Biographical details
- Born: November 2, 1902
- Died: February 17, 1985 (aged 82) Detroit, Michigan, U.S.

Coaching career (HC unless noted)
- 1929–1948: Wayne

Head coaching record
- Overall: 183–135

= Newman Ertell =

American basketball coach (1902–1985)

Newman Hood Ertell (November 2, 1902 – February 17, 1985) was the head basketball coach at Wayne University (now Wayne State University) from 1929 through 1948.

==Early years==
Ertell was born in 1902, the son of James and Marie Ertell. He grew up in Detroit and graduated from Northern High School (Detroit). He attended Detroit City College (later merged with other institutions to form Wayne University and later renamed Wayne State University). While attending Detroit City College, he played basketball and football for four years, was captain of the basketball team during the 1924–25 season, and also competed in track and swimming. He graduated from Detroit City College in 1925 and later received a master's degree from the University of Michigan in 1933.

==Wayne State coach and administrator==
Ertell was hired as Wayne University's men's basketball coach in 1929. As coach, he scheduled games against top opponents and took his team to the NAIA basketball tournament in the late 1930s. He stepped down as basketball coach in September 1948. As Wayne's basketball coach, Ertell compiled a record variously reported as either 182–134, or 183–135. He was also an assistant coach to the football team for four years and later served as coach of the school's golf team.

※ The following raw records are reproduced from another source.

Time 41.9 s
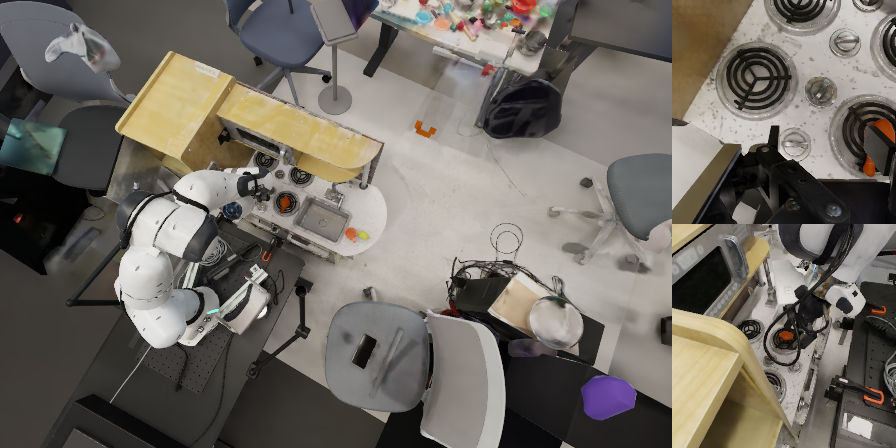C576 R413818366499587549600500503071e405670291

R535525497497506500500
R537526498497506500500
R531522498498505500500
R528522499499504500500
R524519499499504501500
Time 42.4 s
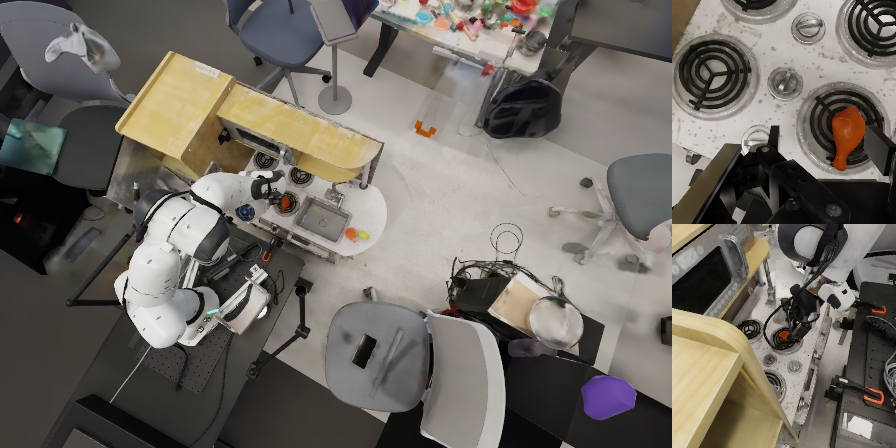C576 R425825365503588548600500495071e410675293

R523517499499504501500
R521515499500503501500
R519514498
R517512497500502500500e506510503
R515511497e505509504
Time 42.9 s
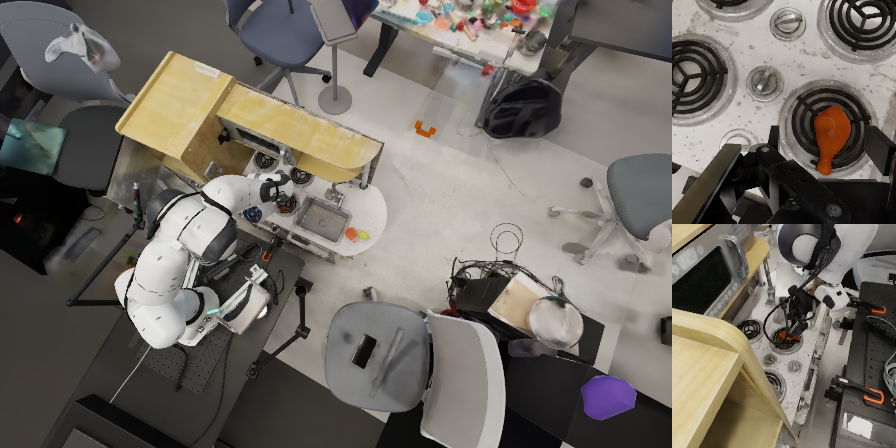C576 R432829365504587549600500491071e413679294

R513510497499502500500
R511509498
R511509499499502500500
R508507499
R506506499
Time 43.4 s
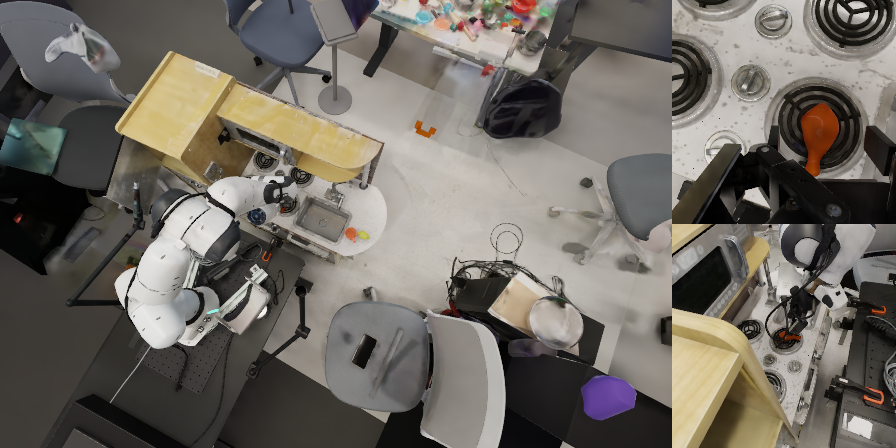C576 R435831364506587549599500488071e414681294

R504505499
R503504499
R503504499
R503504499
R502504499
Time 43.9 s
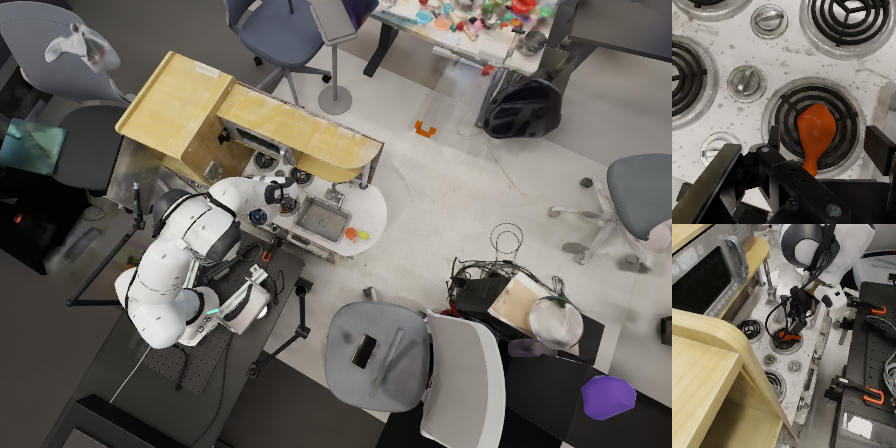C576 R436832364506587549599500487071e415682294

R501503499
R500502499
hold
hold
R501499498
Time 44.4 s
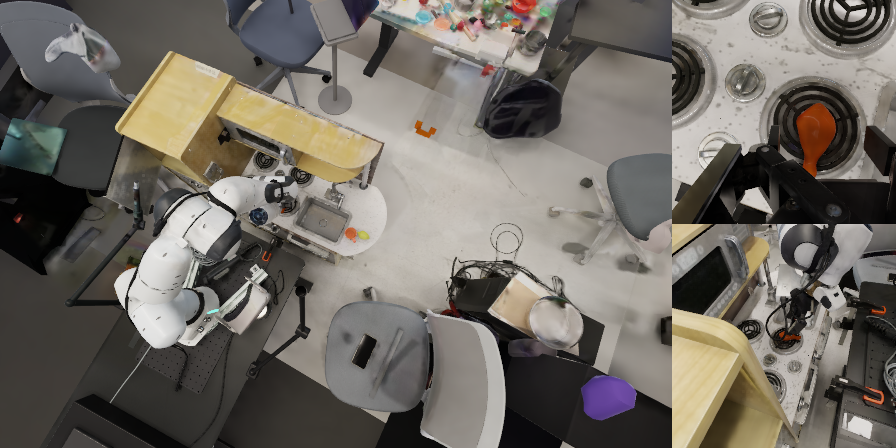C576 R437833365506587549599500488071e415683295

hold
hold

Ertell remained active as the school's director of intramural sports, a position he assumed in 1930. He remained as director of intramural sports until he retired in June 1967. In all, he spent 37 years at Wayne.

==Later years==
Ertell received the Willie Heston Award from the National Football Foundation's Detroit chapter in 1970. In 1977, Ertell was inducted into the Wayne State University Hall of Fame. He died in February 1985 at age 82.